Язвич. Это имя к нему подходило. Он мог быть только Язвичем и ни кем другим.

— Вы Язвич? — для чего-то спросил я, словно сомневаясь.

— Язвич, — ответил он охотно. — Густав Адольфович. Можете в этом не сомневаться. Мое имя и безупречное поведение всем известно, так же как и страховое общество, которое я представляю.

Ирина, по-видимому, не слышала этих слов, а может, и слышала, но не придала им никакого значения. Она хотела объяснить себе необъяснимый факт, но факт не давался, он затеял с Ириной какую-то странную лукавую игру, опровергая опыт и здравый смысл, которым Ирина очень гордилась. Действительно, не мог же скелет превратиться в живого человека, значит, это вор или, еще хуже, какой-нибудь белогвардеец, спрятавшийся от погони.
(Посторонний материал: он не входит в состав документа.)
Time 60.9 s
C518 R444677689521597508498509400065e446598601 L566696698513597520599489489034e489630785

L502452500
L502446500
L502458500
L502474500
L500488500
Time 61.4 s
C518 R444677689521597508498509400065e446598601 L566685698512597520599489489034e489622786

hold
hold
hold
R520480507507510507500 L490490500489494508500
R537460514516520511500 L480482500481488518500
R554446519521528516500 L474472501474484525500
Повернувшись к незнакомцу и оглядывая его с ног до головы своими калмыцкими глазами, на этот раз почти вылезшими из узкой прорези наружу, она строгим голосом повторила свой вопрос:

— Кто вы? И как попали сюда?

— Язвич я. Страховой агент Язвич, — ответил незнакомец чрезвычайно приятным, необыкновенно звучным и вежливым голосом. — Язвич. Пришел застраховать ваши вещи.

— Но, во-первых, у меня нет никаких вещей, кроме взятого напрокат скелета. Его я почему-то не вижу. А во-вторых, сейчас революция, гражданская война. И по этой причине никто не страхует свое имущество. Все страховые компании давно не существуют.

Незнакомец, называвший себя страховым агентом Язвичем, развел руками.

— Хорошо, — согласился он. — Допустим, сейчас революция, как вы говорите, гражданская война и страховые компании уже не существуют. Но как же тогда объяснить, почему я оказался в вашей комнате? Уж не думаете ли вы, что я вор?

— Вы хуже вора.

— Почему хуже?

— Сами знаете — почему. Объясните лучше, как вы оказались в шкафу?

— Как я оказался в шкафу? Не мешайте. Я, кажется, вспомнил. Я вышел в девять часов утра. Это был, если я не ошибаюсь, четверг, семнадцатое февраля тысяча девятьсот второго года.

— Тысяча девятьсот второго? — перебила его Ирина. — А сейчас тысяча девятьсот двадцатый. Где же вы провели восемнадцать лет?

— Не знаю.

— Зато я знаю.

Тут я вынужден произнести тривиальную фразу. В женщинах много детского. А когда ребенок попадает в логический тупик, он начинает плакать. Расплакалась и Ирина. Устроила мне форменную истерику.

— Это было! Было! — кричала она.

— Где было? — спросил я. — Когда?

— В твоем фантастическом романе. Там тоже время текло обратно и скелет превращался в страхового агента. Если бы контрразведчики не забрали бы и не унесли рукопись, я бы тебе доказала.

— Не было никакой рукописи!

— Нет, была! Была! — кричала Ирина, и слезы обильно текли из ее сливоподобных калмыцких глаз. — И я догадываюсь. Ты пригласил актера и оставил его в шкафу, чтобы меня испугать. Это все твои сумасшедшие штучки. Сам в тюрьме сошел с ума и хочешь свести других.

Язвич стоял со сконфуженным видом, словно и в самом деле был в тайном сговоре со мной. А я стоял и думал, — ну, дело дрянь, Офелия опять принялась за свою игру с временем, не считаясь ни с фактами, ни с опытом, ни с нервами людей, перенесших гражданскую войну.